SYMP 21-4
Scaling ecological data to reveal emergent properties of ecosystems

Thursday, August 13, 2015: 3:10 PM
309, Baltimore Convention Center
Dennis Baldocchi, Environmental Science, Policy and Management, University of California, Berkeley, Berkeley, CA
Jordi Vila-Guerau de Arellano, Meteorology and Air Quality Section, University of Wageningen, Wageningen, Netherlands
Background/Question/Methods

Ecosystems are complex systems.  In being so, they consist of a large number of interconnected, non-linear biophysical processes that operate with positive and negative feedbacks across a spectrum of time and space scales.  Complex systems also exhibit scale-emergent properties, where the functioning of the whole is different than that of the sum of the parts.

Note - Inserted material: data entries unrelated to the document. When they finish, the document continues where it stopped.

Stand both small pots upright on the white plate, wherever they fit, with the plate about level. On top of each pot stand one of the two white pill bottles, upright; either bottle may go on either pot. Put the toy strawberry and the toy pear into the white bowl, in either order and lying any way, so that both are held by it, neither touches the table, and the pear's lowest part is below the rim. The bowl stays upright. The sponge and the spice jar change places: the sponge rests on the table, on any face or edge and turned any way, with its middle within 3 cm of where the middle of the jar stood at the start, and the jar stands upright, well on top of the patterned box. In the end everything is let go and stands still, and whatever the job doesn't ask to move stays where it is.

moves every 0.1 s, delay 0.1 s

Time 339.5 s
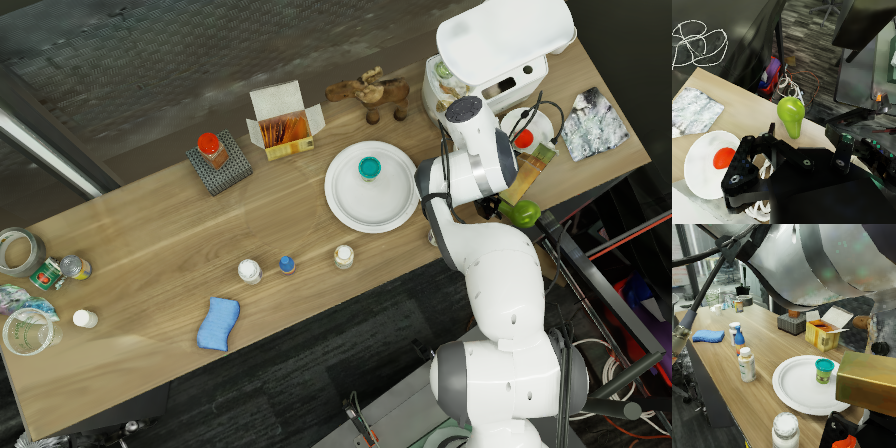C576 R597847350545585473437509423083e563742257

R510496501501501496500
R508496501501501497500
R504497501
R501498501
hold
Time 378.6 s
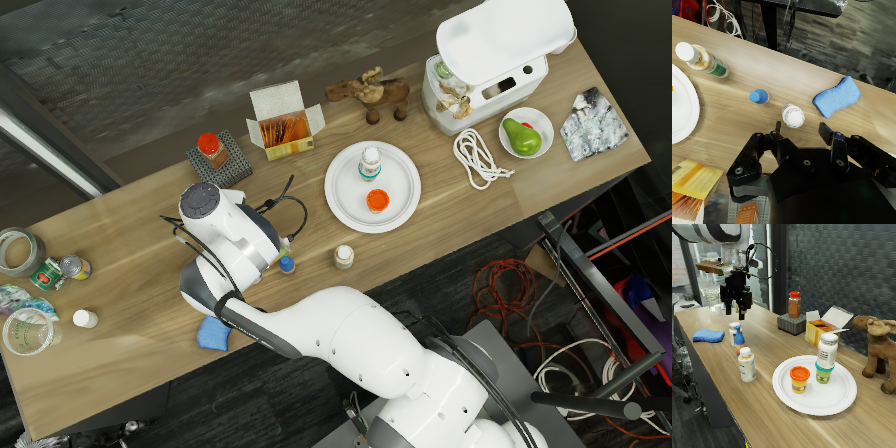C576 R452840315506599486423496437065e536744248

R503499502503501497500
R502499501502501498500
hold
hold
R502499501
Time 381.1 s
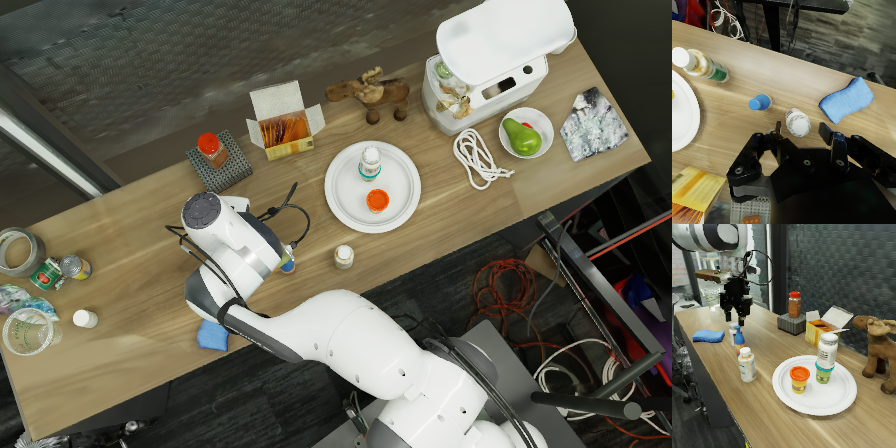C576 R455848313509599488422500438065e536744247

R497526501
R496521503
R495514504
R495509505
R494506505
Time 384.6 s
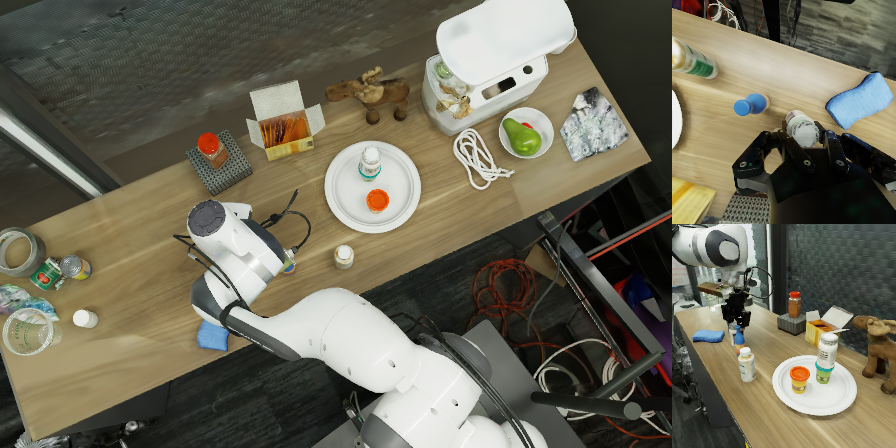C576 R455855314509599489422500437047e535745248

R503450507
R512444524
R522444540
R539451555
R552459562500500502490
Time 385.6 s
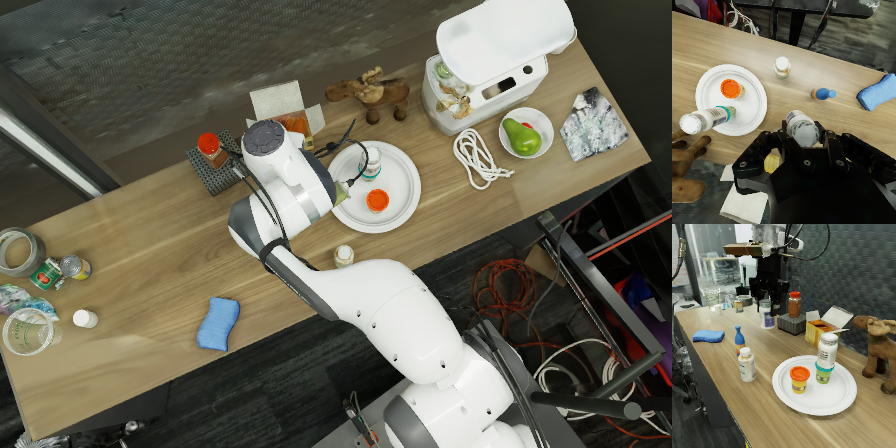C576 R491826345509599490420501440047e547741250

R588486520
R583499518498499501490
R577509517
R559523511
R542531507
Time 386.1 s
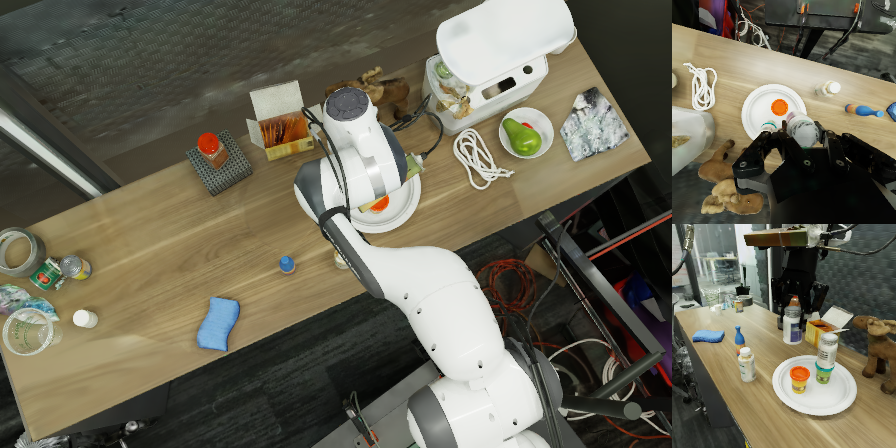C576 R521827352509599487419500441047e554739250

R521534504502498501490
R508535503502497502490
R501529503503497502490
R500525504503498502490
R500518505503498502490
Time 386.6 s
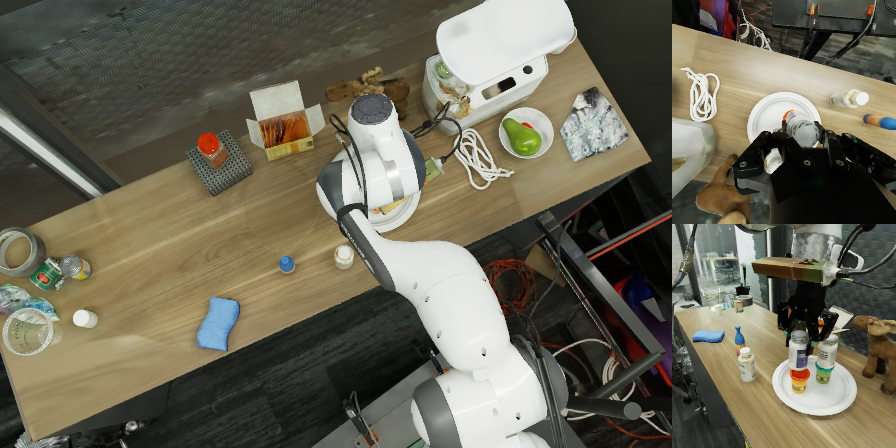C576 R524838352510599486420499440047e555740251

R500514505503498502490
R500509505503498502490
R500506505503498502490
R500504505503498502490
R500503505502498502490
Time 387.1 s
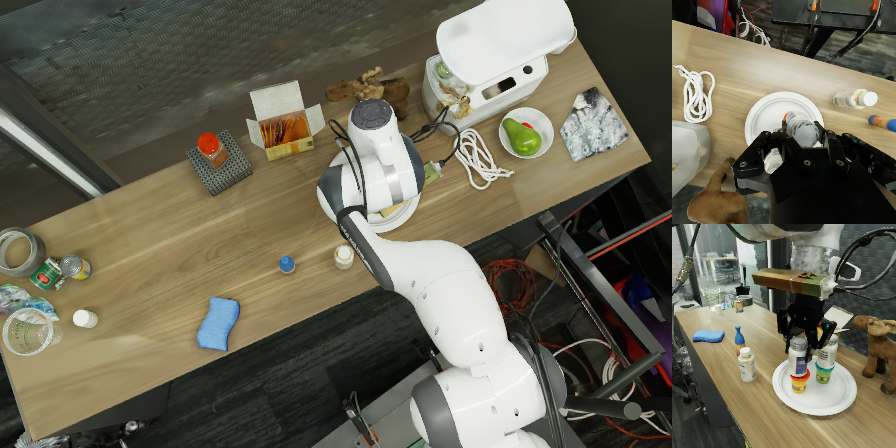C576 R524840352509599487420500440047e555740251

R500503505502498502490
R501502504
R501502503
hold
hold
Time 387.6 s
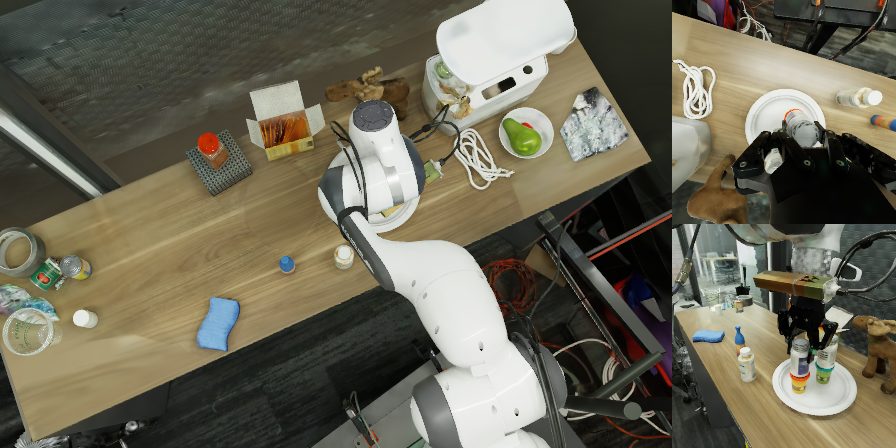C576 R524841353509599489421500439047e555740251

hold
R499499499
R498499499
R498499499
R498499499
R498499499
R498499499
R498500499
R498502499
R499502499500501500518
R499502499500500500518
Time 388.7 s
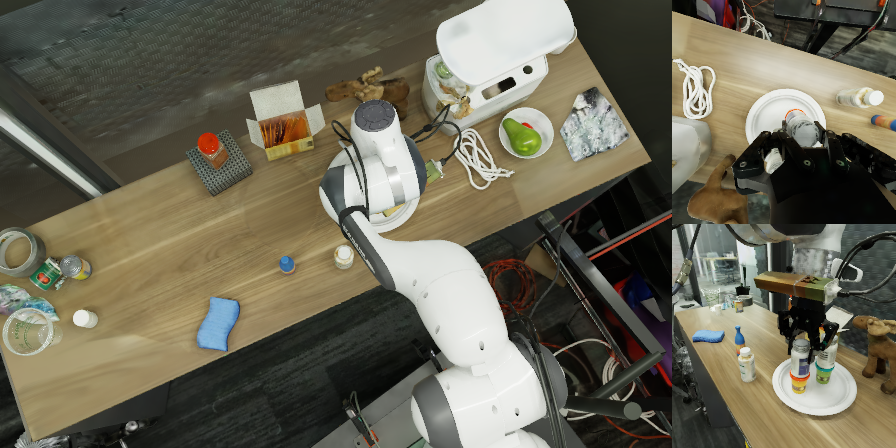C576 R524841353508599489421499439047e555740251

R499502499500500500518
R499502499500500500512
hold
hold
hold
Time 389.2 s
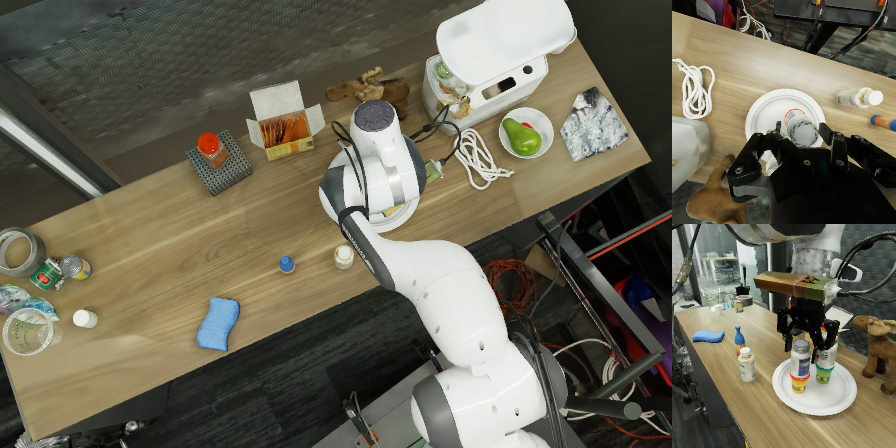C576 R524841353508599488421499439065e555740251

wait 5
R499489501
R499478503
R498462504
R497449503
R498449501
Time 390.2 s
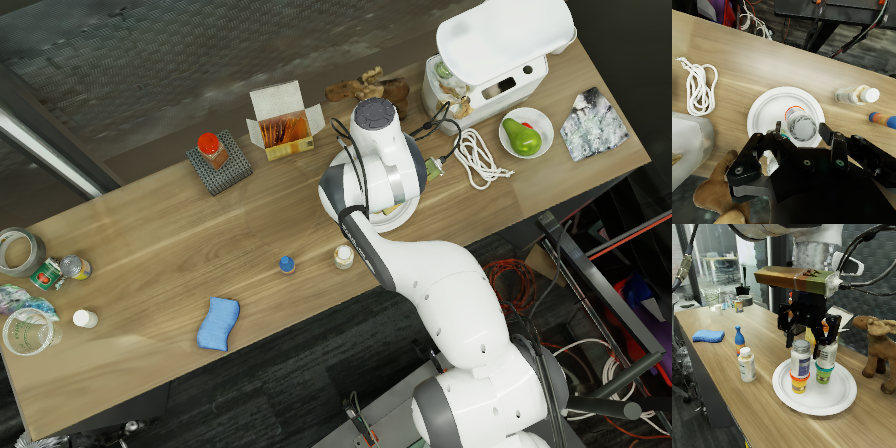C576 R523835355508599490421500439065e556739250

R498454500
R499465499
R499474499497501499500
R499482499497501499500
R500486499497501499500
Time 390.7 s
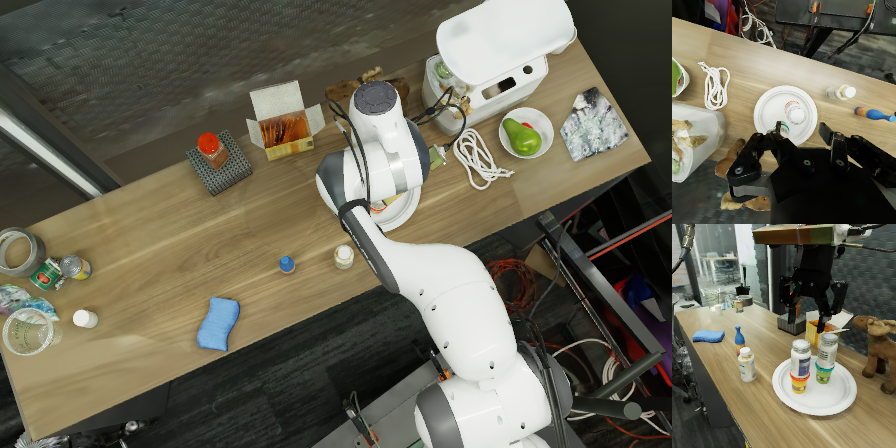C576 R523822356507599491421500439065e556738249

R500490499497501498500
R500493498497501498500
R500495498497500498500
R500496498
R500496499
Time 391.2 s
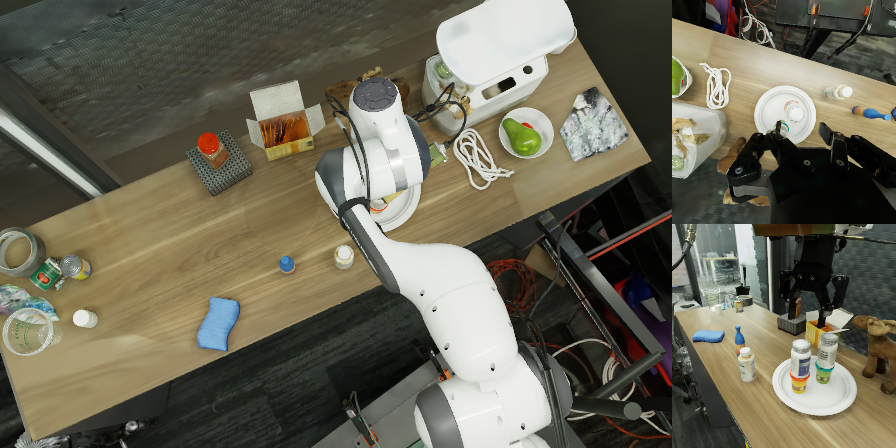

Eddy covariance measurements, associated with the global network FLUXNET, measures ecosystem-level metabolic fluxes on time scales from hours to decades.   Hence, this method is able to see how a collection of leaves, plants and soils work together at the ecosystem scale.

 Results/Conclusions

We will dive into this database and extract a number of scale emergent properties.  Among them are differences in how ecosystem and leaf photosynthesis respond to light and how soil respiration depends upon the presence/absence and physiological activity of plant.  At the landscape scale, we will examine how surface energy fluxes affect the growth and status of the planetary boundary layer; it is connected to the partitioning of energy into sensible and the latent heat, which generate clouds, which affect the fraction of diffuse and direct radiation, which affect the light use efficiency of the ecosystem.  PBL-surface feedbacks also affect humidity deficits in the boundary layer, which alter the surface conductance to water transfer and the rates of latent and sensible heat exchange.